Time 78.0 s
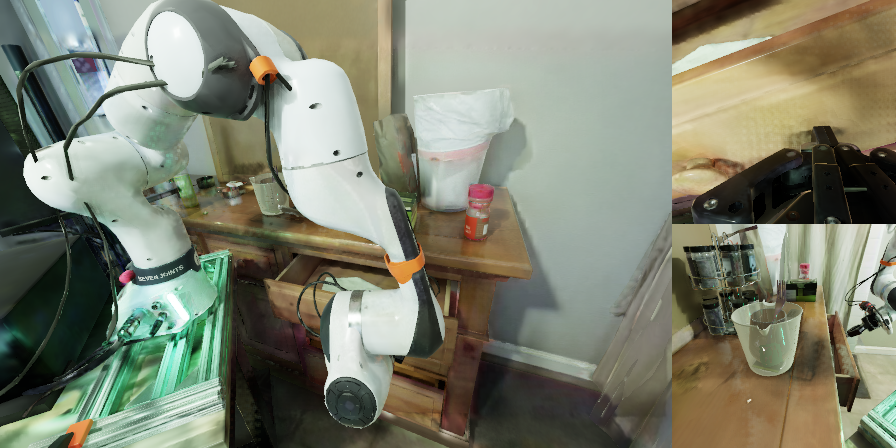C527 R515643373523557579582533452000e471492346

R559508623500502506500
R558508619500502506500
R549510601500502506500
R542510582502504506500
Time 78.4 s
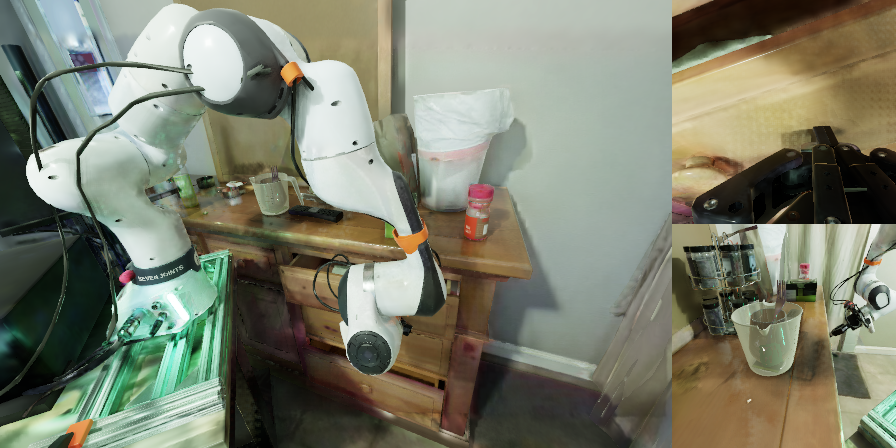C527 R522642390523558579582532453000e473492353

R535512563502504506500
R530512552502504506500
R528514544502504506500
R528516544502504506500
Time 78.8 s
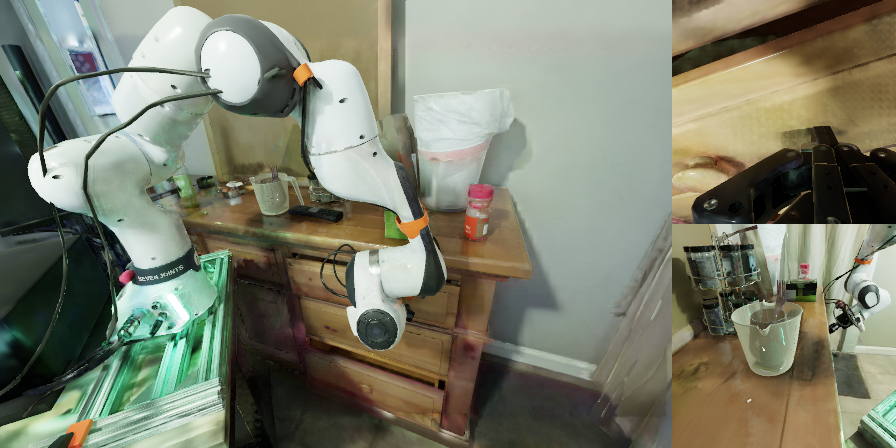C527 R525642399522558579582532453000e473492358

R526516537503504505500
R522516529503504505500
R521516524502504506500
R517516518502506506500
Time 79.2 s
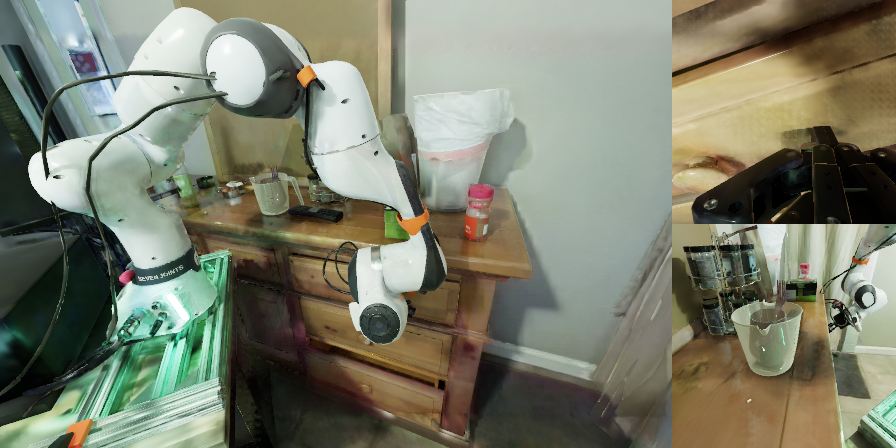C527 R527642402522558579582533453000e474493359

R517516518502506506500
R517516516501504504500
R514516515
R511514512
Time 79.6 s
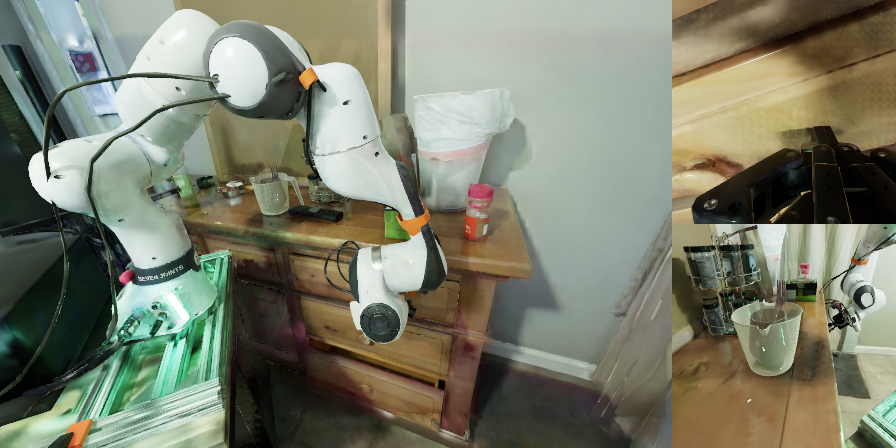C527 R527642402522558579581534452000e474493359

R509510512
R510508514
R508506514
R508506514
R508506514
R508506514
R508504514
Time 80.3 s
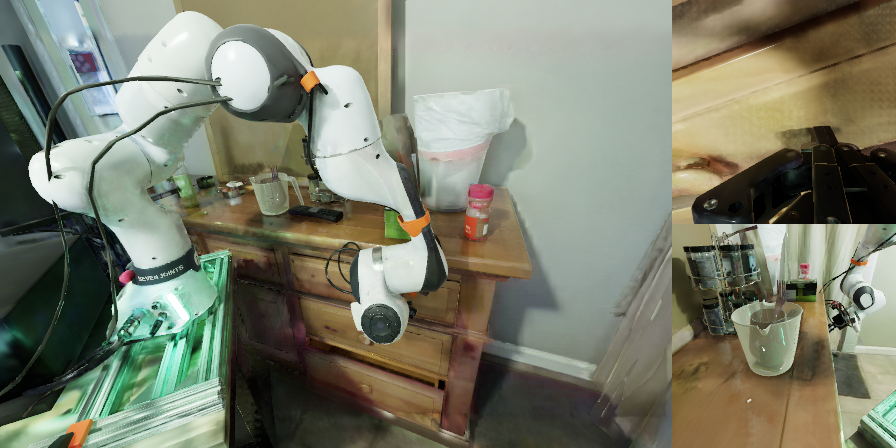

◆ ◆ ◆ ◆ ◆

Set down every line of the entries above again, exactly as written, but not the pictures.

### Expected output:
Time 78.0 s
C527 R515643373523557579582533452000e471492346

R559508623500502506500
R558508619500502506500
R549510601500502506500
R542510582502504506500
Time 78.4 s
C527 R522642390523558579582532453000e473492353

R535512563502504506500
R530512552502504506500
R528514544502504506500
R528516544502504506500
Time 78.8 s
C527 R525642399522558579582532453000e473492358

R526516537503504505500
R522516529503504505500
R521516524502504506500
R517516518502506506500
Time 79.2 s
C527 R527642402522558579582533453000e474493359

R517516518502506506500
R517516516501504504500
R514516515
R511514512
Time 79.6 s
C527 R527642402522558579581534452000e474493359

R509510512
R510508514
R508506514
R508506514
R508506514
R508506514
R508504514
Time 80.3 s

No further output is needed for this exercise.